|
За несколько дней до 21 марта — 325-летие великого Баха — Алексей Ботвинов в большом зале филармонии исполнял Гольдберг-вариации И.-С. Баха в 220-й раз! Это его личный рекорд. Известно, что в Швейцарии идёт балет на эту музыку в постановке Хайнца Шперли, и за фортепиано всегда маэстро Ботвинов. И эта музыка ему до сих пор не надоела! Она — неисчерпаема, она всякий раз открывается новыми гранями, в чём убедился и я, слушая исполнение Ботвинова уже в энный раз.
Ботвинов играл вдохновенно (и, кстати сказать, то ли забыл, то ли не знал, не думал о юбилее, — просто он в эту музыку влюблён). Произведение звучит без перерыва чуть больше часа. Тридцать вариаций. Рассказывают, что заказал композитору это произведение граф Кайзерлинг, страдавший бессонницей, — и по ночам ему играл музыкант Гольдберг. Откуда и название. Но уснуть под эту музыку невозможно! В ней столько жизни, такая смена ритмов, настроений, такое многообразие бытия! Бах — может быть, первый в мире «музыкальный терапевт», он даёт человеку, которому приходят по ночам грустные, а то и мучительные мысли, не какой-нибудь чудодейственный (успокаивающий!) медицинский эликсир, а звуковую дорожку, бегущую сквозь ночь... Звук Баха кристален, хрустален, с ним ассоциируется свет.
Дух этой музыки — свобода. Совершенно поразительная свобода. Ведь что ни говори, это эпоха пудреных париков, эпоха этикета, строгой самодисциплины, да и суровой набожности. И лишь в конце её появится Моцарт, как «гуляка праздный» (по словам пушкинского Сальери). Но мы видим Баха — без парика. Баха, которому совсем не трудно, преодолев расстояние в три сотни лет, затесаться в толпу наших юных современников. Так его играет Ботвинов. Этот Бах — не просто ручей (так переводится его фамилия), но целая река, текущая бурно, заполняя собою пространство. В нём — какая-то «избыточность» (впрочем, свойственная эпохе барокко), непомерная щедрость. Всё дело в акцентах. Можно сделать акцент на мудрости Баха, на поразительной высоте его духа. А можно услышать и попытаться передать эту совершенно неутомимую «бодрость духа», эту безостановочную пульсацию бытия, эту энергию, которая преобразуется в невероятную витальность, радость, свидетельствуя о поразительном душевном здоровье и оптимизме.
Не следует думать, будто в реальной биографии Баха отсутствовали моменты страданий, болезней, горьких потерь. Но он умел всё преодолеть, как человек верующий, надеющийся, любящий. Однако мне кажется, что источник баховской «бодрости духа» — шире религиозной веры. И даже шире эпохи, в которую он вписан. Может быть, он — в самой музыке? В том понимании музыки, которое ещё было свойственно Баху? Слушаю, вслушиваюсь, поражаюсь многообразию ритмов, мелодическому богатству, неистощимой изобретательности... И вдруг понимаю: он плетёт звуковую ткань.

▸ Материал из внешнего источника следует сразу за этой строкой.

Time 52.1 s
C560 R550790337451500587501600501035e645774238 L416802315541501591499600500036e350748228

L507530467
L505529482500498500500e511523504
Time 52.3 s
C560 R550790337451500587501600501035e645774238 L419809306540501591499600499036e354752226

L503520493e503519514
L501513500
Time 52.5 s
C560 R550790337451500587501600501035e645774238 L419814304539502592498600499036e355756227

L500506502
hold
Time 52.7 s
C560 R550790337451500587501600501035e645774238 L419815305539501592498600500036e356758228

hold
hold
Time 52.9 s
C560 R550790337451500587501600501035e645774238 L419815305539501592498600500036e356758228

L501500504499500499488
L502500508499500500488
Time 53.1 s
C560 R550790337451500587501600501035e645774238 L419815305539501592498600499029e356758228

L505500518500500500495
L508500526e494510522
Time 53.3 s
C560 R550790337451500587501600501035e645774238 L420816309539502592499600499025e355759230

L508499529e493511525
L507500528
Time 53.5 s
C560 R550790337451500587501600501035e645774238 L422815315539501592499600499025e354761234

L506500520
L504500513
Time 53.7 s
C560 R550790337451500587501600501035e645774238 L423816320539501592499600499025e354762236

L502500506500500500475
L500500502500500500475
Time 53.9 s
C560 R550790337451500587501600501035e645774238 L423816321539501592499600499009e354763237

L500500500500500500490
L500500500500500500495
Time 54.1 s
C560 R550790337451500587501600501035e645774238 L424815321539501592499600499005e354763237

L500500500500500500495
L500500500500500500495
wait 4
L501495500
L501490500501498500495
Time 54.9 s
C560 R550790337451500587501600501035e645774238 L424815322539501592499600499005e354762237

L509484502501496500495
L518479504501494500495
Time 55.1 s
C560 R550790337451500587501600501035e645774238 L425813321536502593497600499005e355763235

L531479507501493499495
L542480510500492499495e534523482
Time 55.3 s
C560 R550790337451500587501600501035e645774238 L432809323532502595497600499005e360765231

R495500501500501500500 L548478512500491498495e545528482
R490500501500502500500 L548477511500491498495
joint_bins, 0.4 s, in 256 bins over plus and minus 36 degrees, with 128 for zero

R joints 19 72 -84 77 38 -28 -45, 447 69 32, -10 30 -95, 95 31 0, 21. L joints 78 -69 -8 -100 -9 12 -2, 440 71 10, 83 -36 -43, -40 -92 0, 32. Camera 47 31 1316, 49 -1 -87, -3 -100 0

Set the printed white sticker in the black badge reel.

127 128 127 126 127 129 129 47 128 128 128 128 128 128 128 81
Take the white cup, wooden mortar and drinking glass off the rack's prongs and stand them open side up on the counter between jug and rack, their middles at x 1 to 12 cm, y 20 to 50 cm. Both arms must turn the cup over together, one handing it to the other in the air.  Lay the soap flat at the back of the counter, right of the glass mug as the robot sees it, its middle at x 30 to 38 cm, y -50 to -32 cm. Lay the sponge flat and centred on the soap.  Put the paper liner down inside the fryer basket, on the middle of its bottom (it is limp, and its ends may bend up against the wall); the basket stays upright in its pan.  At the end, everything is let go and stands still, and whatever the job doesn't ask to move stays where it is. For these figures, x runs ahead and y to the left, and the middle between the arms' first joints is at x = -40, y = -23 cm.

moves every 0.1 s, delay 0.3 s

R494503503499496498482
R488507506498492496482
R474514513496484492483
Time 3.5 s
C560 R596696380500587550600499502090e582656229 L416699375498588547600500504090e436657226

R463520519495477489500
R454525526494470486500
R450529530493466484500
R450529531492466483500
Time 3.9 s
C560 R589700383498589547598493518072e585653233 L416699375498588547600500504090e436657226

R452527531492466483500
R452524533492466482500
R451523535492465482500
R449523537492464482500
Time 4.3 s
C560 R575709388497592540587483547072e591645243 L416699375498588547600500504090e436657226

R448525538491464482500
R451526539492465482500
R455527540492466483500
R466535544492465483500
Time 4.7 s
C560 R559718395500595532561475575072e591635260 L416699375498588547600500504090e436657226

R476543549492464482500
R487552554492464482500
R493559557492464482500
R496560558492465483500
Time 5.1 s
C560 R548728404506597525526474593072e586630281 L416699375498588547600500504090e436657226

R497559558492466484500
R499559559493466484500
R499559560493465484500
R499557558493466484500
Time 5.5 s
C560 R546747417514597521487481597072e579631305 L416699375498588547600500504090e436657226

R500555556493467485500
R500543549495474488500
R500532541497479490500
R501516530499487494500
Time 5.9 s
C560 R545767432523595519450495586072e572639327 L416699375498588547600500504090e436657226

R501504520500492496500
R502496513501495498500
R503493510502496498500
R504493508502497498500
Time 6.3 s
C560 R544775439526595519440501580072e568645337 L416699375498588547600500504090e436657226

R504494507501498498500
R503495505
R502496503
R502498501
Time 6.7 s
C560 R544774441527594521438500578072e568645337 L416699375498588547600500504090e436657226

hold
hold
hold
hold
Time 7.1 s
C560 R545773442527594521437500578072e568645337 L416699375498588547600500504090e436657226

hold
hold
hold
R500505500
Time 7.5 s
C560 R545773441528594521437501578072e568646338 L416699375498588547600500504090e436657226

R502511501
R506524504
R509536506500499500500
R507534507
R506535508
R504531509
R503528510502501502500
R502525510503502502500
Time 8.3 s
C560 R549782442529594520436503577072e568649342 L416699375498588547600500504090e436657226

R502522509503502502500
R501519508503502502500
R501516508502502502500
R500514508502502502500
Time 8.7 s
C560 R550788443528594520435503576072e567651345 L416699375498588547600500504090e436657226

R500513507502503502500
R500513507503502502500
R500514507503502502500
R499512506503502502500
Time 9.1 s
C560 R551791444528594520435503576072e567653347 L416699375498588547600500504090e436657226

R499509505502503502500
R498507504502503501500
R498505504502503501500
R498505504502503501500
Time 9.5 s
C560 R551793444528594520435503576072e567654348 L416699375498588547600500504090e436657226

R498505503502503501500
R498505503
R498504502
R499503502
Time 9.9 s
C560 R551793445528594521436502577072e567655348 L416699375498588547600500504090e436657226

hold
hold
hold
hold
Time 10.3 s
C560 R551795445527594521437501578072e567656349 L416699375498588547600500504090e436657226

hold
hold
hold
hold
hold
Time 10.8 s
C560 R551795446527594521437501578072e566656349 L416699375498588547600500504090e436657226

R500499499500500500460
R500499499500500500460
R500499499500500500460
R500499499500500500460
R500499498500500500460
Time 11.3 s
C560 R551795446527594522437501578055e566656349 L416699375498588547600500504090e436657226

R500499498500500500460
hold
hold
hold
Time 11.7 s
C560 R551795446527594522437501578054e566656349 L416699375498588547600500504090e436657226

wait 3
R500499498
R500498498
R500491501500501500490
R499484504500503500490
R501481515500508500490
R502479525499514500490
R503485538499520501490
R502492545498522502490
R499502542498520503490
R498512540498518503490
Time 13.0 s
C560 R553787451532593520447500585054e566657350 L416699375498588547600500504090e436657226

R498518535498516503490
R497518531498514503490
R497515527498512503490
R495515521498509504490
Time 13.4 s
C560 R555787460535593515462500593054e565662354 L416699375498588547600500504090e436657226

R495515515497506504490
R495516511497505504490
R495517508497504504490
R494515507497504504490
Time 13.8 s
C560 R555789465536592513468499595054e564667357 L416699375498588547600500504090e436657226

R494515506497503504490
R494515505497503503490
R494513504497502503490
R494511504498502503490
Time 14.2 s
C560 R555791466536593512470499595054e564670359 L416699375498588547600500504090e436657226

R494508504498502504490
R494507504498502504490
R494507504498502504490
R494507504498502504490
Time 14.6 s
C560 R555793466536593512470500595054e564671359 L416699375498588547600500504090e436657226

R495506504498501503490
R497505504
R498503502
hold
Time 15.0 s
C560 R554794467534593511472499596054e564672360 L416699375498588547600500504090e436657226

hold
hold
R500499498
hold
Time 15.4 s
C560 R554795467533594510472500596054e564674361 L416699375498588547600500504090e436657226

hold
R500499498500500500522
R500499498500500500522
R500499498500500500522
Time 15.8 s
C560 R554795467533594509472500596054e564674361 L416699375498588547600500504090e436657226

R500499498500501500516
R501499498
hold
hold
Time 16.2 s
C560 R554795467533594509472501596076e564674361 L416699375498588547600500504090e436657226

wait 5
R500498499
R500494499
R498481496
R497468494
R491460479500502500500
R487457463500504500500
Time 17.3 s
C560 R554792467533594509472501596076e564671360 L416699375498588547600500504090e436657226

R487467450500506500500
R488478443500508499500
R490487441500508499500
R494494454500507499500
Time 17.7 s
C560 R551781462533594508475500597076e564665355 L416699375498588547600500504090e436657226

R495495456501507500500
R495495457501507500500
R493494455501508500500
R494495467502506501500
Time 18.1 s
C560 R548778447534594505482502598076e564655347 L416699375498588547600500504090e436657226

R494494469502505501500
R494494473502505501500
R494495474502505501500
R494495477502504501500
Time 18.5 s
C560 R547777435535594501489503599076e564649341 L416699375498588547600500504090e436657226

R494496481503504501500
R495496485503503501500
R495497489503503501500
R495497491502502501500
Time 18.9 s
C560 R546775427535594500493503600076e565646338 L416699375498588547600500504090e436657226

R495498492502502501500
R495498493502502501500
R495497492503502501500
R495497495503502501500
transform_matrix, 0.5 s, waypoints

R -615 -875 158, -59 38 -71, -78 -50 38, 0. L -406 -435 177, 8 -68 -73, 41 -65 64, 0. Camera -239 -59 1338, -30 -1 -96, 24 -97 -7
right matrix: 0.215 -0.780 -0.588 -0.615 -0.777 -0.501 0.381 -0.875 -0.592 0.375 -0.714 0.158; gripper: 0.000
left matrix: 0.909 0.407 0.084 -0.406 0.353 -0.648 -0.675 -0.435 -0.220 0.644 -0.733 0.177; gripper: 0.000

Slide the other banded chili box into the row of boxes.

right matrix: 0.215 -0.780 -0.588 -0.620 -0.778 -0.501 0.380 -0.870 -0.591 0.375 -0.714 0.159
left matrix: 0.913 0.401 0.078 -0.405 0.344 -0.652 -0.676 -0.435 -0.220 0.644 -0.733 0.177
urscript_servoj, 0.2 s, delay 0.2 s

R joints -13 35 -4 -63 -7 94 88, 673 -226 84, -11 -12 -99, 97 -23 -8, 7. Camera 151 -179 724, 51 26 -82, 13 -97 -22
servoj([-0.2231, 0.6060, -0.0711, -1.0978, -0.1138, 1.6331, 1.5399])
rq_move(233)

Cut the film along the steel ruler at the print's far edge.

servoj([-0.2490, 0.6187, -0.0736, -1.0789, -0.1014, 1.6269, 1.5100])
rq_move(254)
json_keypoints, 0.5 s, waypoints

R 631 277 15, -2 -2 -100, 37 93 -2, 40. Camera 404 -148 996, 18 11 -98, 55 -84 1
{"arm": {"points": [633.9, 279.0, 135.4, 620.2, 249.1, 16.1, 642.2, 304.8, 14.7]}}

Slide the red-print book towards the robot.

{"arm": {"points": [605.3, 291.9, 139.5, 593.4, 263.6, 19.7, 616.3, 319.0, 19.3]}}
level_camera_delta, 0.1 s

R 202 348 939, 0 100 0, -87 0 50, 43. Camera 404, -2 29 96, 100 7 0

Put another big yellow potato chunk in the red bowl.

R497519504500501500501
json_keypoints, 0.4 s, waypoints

Не мудрствуя музыковедчески, ни слова не говоря о баховской полифонии (хотя и в Гольдберг-вариациях услышал в одном месте нечто, напоминавшее фугу), я не могу не видеть: ткань, которую плетёт Бах, очень напоминает сеть! Но это ведь и модель нашего сегодняшнего мира, в котором всё строится на «сетевых связях», в котором одно отсылает к другому, а это другое — к третьему...
...Ближе к концу вдруг возникает какая-то чуточку странная ария, трудное размышление человека о своём жизненном пути. Высота — и печаль. Бах позволил себе высказаться, а потом, почти безостановочно, один за другим следуют невероятно бурные, виртуозные пассажи. Я вдруг понял слова Ботвинова, что в этом произведении Баха предчувствуются и Моцарт, и Шопен, и даже Рахманинов. И он убедил в этом слушателей, сыграв на бис одну из прелюдий Рахманинова, обдав нас живой влагой бурных вешних вод. Да, это тот же Бах — только романтически красочный, яркий, грозовой. Та же сила утверждения жизни не как бытового факта, а как грандиозного события Бытия.